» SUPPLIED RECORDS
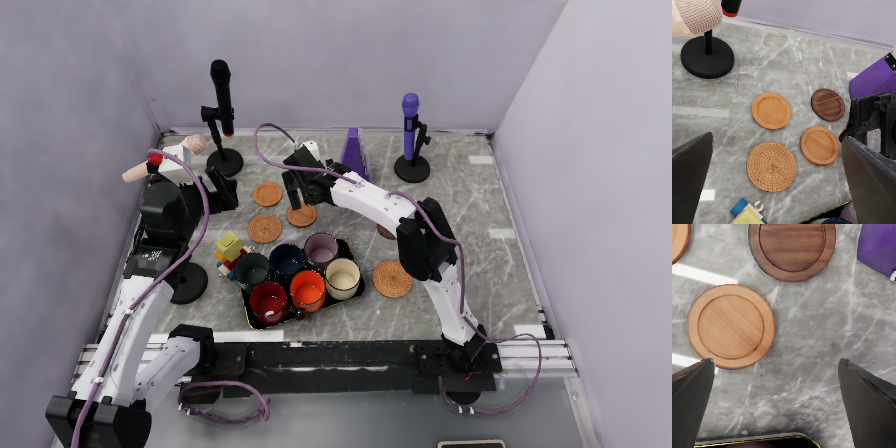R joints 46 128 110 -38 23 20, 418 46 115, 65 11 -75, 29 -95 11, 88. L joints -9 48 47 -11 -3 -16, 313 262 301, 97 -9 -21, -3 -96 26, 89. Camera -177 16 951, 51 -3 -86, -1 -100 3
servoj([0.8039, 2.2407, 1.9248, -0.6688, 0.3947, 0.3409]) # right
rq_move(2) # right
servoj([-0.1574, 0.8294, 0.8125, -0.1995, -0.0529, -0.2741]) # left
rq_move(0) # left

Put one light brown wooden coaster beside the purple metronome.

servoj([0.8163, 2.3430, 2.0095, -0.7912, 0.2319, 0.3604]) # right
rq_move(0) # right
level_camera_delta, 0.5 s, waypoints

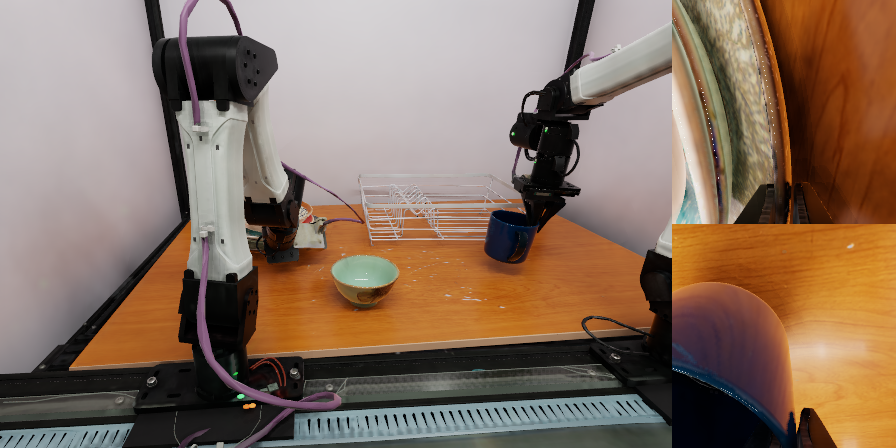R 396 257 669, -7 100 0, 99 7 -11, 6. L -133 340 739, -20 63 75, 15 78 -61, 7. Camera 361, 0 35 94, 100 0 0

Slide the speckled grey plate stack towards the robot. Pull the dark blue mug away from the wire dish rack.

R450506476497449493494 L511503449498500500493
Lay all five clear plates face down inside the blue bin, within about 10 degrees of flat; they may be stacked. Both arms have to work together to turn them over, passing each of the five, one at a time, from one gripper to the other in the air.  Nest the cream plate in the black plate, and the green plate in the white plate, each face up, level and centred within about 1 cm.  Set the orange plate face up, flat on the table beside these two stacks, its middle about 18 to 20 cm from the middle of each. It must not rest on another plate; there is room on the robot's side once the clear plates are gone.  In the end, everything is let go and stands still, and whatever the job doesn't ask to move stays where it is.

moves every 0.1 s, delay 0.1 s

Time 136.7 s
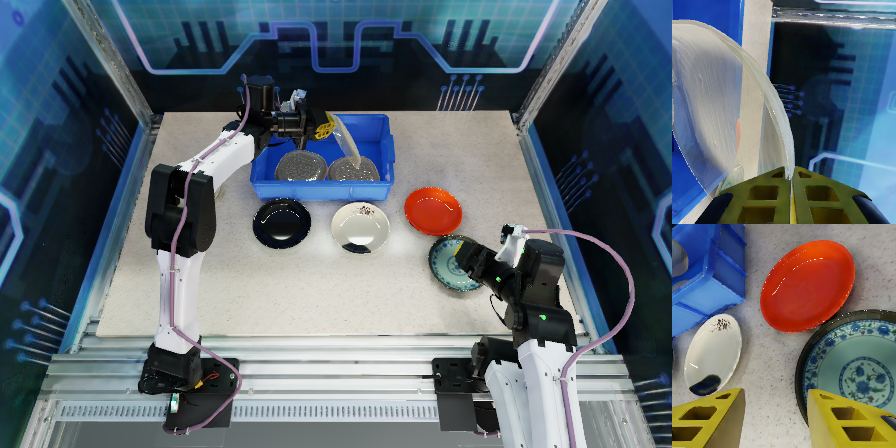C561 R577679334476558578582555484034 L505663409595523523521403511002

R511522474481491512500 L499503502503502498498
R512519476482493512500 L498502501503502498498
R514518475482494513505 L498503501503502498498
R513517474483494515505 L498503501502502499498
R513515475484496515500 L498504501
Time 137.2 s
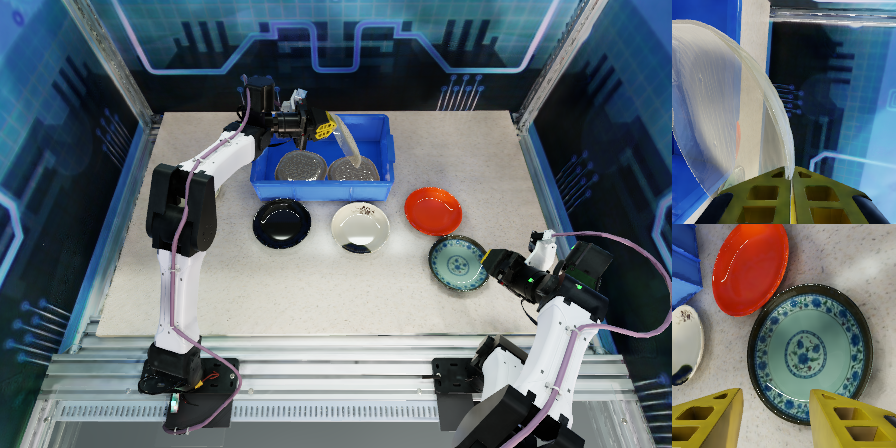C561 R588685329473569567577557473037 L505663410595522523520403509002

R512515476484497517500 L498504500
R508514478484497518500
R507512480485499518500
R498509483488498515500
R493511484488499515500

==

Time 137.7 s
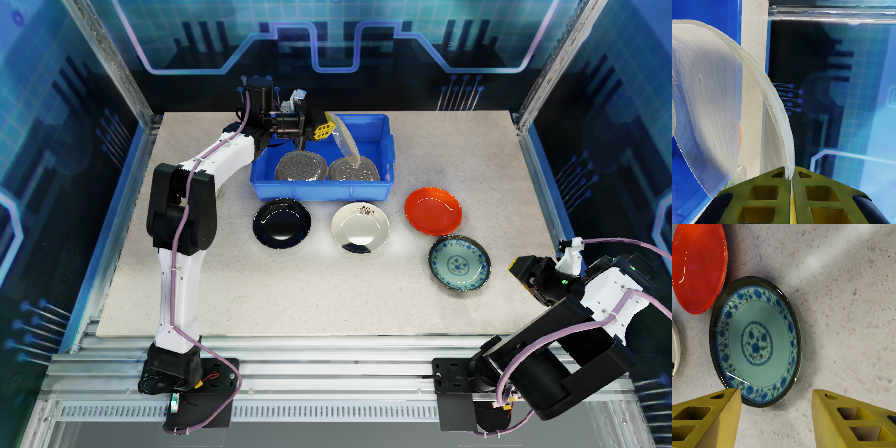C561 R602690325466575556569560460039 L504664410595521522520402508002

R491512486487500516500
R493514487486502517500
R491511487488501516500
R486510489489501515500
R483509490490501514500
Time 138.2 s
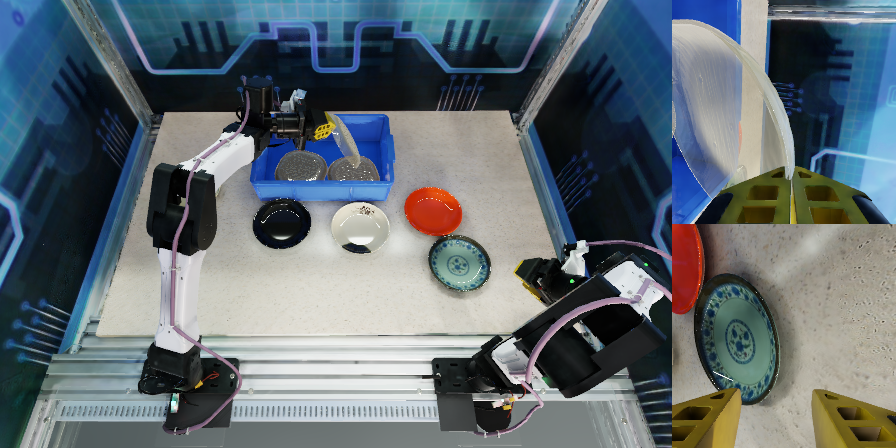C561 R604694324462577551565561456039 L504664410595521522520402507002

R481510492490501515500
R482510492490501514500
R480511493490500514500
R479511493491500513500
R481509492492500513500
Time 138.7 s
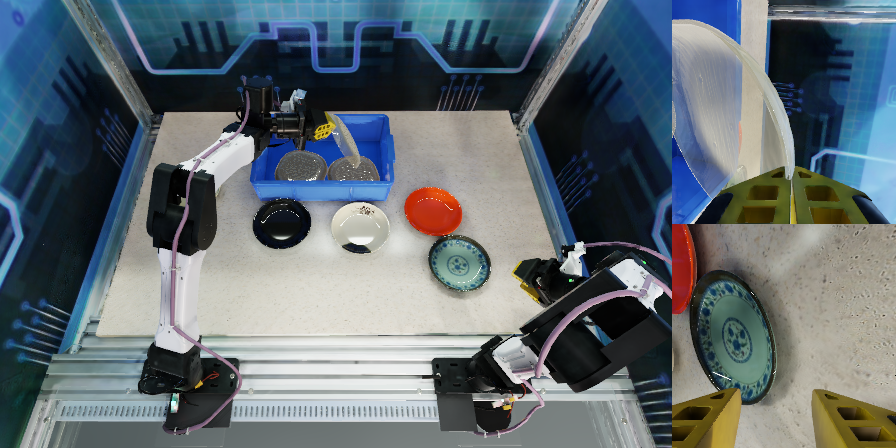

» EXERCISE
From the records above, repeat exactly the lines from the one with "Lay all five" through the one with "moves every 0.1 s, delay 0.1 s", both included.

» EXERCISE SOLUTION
Lay all five clear plates face down inside the blue bin, within about 10 degrees of flat; they may be stacked. Both arms have to work together to turn them over, passing each of the five, one at a time, from one gripper to the other in the air.  Nest the cream plate in the black plate, and the green plate in the white plate, each face up, level and centred within about 1 cm.  Set the orange plate face up, flat on the table beside these two stacks, its middle about 18 to 20 cm from the middle of each. It must not rest on another plate; there is room on the robot's side once the clear plates are gone.  In the end, everything is let go and stands still, and whatever the job doesn't ask to move stays where it is.

moves every 0.1 s, delay 0.1 s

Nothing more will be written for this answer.